Another major reason for the proliferation of chit funds and fraudulent collective investment
schemes is the absence of adequate regulations and, in some cases, the lack of clarity in laws. It
is not clear who will regulate the schemes which takes various forms.
Chit funds are monitored by state governments.
Collective investment schemes monitored by SEBI & Nonbanking finance companies (NBFCs)
are seen by the Reserve Bank of India (RBI).

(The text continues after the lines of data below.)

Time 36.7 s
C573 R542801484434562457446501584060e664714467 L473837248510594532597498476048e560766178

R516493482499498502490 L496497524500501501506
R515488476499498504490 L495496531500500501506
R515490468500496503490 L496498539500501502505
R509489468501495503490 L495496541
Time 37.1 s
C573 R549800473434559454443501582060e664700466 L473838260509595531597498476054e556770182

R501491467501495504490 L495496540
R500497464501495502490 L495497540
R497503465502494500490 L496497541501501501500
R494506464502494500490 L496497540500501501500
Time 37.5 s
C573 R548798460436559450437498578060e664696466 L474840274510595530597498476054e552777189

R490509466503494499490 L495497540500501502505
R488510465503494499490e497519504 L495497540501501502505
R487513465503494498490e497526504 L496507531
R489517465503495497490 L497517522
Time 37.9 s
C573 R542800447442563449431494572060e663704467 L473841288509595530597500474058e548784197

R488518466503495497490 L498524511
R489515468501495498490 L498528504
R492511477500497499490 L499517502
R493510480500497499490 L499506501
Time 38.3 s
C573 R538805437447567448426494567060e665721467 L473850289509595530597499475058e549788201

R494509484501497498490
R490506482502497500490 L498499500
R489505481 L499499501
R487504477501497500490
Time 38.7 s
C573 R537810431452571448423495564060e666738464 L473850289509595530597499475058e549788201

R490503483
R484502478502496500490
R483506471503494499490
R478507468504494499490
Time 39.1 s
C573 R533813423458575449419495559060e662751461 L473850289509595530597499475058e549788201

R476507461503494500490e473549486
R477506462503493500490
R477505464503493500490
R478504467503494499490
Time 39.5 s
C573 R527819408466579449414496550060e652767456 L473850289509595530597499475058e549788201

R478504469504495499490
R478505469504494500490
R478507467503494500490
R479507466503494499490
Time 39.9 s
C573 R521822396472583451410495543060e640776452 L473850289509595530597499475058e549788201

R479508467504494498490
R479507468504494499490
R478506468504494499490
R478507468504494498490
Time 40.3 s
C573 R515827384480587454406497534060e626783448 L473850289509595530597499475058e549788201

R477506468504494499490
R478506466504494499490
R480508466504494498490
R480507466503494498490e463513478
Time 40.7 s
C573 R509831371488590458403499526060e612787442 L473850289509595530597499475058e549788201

SEBI has been fighting several court cases with the promoters of questionable schemes. For
instance, the MPS Group had sought SEBI's nod for a collective investment scheme in March
2000. It was denied, after which MPS began a court battle with the regulator. "We've exchanged
100 to 200 letters with SEBI," says MPS Group's Manna. "Then they asked me to get a 'comfort
letter' from any nationalized bank. But no bank is authorized to give such a letter. The Calcutta
High Court has said we can continue the scheme if we have the requisite approval. Without
waiting for SEBI's nod, Manna is back in the business after a brief hiatus, and says he has
provisional registration from SEBI. But SEBI says an existing collective investment scheme
cannot launch any new scheme or raise money from investors even under the existing scheme,
unless SEBI grants it a certificate of registration.